Tether’s dominant position in the stablecoin market, alongside Circle’s USDC, gives the two issuers a combined 87% market share of dollar-pegged tokens. The US Treasury projected that the overall market cap for dollar-backed stablecoins could hit $2 trillion by 2028. 

However, European officials raised red flags over this growing reliance on dollar-based tokens, as they believe it poses potential systemic risks. The Bank of Italy warned that disruptions in stablecoin markets or their underlying bond holdings could reverberate across the global financial system.

Saylor’s Strategy Misses Earnings Estimates

Michael Saylor’s Bitcoin-focused firm Strategy, formerly known as MicroStrategy, reported a year-to-date yield of 13.7% on its Bitcoin holdings. This translates to an unofficial gain of over 61,000 BTC worth approximately $5.8 billion. In its May 1 earnings release, Strategy called these figures internal benchmarks for measuring the success of its Bitcoin investment strategy. The firm’s chief financial officer, Andrew Kang, stated that it now aims for a 25% Bitcoin yield and a total gain of $15 billion by the end of the year.

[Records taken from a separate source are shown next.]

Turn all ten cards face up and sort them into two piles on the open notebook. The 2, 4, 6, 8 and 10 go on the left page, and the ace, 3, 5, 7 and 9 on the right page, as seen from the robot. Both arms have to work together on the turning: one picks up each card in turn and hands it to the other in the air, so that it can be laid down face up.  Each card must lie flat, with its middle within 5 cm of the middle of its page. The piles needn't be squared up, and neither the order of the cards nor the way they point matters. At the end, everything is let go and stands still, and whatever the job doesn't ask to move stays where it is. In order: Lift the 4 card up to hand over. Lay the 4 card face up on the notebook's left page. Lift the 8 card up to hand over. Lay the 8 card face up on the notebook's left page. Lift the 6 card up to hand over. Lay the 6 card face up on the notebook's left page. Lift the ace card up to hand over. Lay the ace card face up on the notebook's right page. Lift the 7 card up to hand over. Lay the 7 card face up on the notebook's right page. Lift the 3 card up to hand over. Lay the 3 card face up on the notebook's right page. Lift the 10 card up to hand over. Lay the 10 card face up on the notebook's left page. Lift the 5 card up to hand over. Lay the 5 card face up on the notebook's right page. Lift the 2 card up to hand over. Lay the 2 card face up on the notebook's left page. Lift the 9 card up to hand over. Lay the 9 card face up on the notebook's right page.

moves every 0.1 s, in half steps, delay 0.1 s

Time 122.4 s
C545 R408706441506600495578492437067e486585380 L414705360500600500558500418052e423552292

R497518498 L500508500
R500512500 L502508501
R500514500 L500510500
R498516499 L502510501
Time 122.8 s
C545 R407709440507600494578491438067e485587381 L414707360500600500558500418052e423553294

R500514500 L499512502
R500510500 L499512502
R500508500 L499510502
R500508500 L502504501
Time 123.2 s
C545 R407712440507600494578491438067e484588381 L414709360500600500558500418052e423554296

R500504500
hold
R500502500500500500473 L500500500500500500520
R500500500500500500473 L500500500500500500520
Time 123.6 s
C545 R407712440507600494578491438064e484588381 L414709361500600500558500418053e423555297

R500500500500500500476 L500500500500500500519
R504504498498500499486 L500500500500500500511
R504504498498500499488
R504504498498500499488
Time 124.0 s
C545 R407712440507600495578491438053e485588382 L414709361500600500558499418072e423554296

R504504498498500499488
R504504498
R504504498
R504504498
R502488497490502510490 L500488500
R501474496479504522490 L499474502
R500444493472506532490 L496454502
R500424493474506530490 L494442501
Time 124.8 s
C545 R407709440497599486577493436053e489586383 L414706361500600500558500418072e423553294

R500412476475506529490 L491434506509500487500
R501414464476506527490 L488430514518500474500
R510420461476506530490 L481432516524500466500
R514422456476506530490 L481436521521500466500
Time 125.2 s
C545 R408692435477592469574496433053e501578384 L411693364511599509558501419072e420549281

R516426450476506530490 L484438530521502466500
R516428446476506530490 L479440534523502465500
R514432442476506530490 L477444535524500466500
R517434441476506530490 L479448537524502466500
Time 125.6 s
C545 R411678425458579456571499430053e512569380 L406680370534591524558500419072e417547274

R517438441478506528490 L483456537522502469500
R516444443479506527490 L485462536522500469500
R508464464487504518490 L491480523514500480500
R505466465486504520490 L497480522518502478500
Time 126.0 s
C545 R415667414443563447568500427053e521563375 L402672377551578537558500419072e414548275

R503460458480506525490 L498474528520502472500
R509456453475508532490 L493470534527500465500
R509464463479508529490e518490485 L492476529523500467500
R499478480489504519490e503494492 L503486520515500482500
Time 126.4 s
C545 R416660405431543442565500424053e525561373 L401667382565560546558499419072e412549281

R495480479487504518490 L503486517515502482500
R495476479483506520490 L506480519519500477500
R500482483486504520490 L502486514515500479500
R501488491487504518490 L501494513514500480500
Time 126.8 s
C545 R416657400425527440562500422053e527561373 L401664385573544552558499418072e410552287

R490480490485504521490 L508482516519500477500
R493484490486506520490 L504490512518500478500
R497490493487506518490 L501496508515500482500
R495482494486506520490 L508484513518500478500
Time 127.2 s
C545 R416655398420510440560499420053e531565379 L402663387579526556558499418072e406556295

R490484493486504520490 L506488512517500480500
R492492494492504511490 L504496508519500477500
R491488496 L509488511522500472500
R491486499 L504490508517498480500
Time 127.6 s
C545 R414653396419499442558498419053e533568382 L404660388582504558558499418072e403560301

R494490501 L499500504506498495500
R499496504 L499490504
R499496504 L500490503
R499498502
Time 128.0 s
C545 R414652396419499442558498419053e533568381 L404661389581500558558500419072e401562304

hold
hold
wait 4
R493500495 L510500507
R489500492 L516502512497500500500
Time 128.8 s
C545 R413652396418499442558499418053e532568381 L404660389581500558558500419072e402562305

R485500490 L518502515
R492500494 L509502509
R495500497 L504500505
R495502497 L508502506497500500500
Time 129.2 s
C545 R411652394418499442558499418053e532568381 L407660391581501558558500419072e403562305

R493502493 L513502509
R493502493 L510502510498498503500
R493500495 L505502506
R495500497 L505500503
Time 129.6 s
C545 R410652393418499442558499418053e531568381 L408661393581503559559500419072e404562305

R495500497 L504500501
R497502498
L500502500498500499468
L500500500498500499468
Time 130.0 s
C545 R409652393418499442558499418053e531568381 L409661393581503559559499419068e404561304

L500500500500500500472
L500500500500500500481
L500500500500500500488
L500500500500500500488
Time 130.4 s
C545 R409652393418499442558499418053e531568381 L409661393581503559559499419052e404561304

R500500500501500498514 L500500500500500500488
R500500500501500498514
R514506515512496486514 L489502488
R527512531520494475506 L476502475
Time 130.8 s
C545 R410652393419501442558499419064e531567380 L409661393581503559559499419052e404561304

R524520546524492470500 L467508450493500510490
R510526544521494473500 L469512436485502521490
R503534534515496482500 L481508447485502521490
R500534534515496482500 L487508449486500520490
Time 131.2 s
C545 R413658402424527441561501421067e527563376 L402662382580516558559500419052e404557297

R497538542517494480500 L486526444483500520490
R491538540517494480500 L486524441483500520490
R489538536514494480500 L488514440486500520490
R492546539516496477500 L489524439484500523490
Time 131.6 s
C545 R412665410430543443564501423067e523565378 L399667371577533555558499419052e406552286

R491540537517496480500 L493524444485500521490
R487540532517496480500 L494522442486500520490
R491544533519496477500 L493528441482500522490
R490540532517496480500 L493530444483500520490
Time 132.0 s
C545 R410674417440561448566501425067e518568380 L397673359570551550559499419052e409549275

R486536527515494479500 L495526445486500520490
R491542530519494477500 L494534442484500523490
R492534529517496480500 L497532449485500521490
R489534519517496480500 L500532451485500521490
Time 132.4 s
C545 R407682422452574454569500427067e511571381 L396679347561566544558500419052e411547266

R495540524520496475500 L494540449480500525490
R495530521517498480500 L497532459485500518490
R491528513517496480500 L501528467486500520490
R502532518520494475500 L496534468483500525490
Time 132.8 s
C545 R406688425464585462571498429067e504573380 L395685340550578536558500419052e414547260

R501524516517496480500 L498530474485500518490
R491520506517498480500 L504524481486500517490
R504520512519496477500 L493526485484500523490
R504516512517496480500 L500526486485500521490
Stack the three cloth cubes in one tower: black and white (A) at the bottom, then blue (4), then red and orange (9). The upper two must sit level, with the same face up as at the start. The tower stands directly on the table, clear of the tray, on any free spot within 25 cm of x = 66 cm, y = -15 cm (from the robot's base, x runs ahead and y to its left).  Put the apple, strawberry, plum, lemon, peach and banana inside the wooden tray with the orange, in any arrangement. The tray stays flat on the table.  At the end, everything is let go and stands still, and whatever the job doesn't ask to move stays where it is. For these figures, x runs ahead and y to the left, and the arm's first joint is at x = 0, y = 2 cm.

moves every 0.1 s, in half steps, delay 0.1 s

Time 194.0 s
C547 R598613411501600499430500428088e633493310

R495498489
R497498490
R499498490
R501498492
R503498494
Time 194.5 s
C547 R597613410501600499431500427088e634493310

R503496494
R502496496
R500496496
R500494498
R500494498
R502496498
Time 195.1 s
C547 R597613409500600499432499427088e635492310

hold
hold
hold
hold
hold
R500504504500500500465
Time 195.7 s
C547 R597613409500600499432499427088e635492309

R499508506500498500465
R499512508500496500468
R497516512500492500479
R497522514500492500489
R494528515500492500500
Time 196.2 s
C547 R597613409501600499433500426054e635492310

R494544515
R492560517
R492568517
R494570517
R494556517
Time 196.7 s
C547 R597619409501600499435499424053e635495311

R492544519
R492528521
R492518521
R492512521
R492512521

Highlights from Stategy’s Q1 financial results

Despite strong performance in its Bitcoin portfolio, Strategy missed Wall Street’s expectations for the first quarter. The company posted $111.1 million in revenue, which is down 3.6% from the same period last year and around 5% below analyst forecasts. It also reported a big net loss of $4.2 billion, or $16.49 per diluted share, far exceeding the projected 11 cents per share loss. The loss was largely attributed to a $5.9 billion unrealized loss on its Bitcoin holdings, which caused total operating expenses to surge by close to 2,000% to $6 billion.

To fund future Bitcoin acquisitions, Strategy announced plans to offer up to $21 billion in additional stock. The firm’s aggressive Bitcoin strategy continues, with over 550,000 BTC acquired since 2020 at an average price of $68,500 per coin, totaling nearly $38 billion in costs. On May 1, the value of its Bitcoin treasury grew to more than $53 billion.

Shares in Strategy (MSTR) ended May 1 up 0.39% at $381.60, though they dipped slightly in after-hours trading. The stock is up more than 31.5% year-to-date but is still way below its November 2024 high of over $470. 

Strategy stock price over the past 24 hours (Source: Google Finance)

Strategy is still the largest corporate holder of Bitcoin, contributing to the total of over $73 billion held by public companies. Combined with Bitcoin funds and institutional investors, more than $200 billion worth of Bitcoin is now in the hands of major financial players. Some industry observers warn that continued institutional accumulation, led by firms like Strategy, could eventually crowd out retail investors from the market.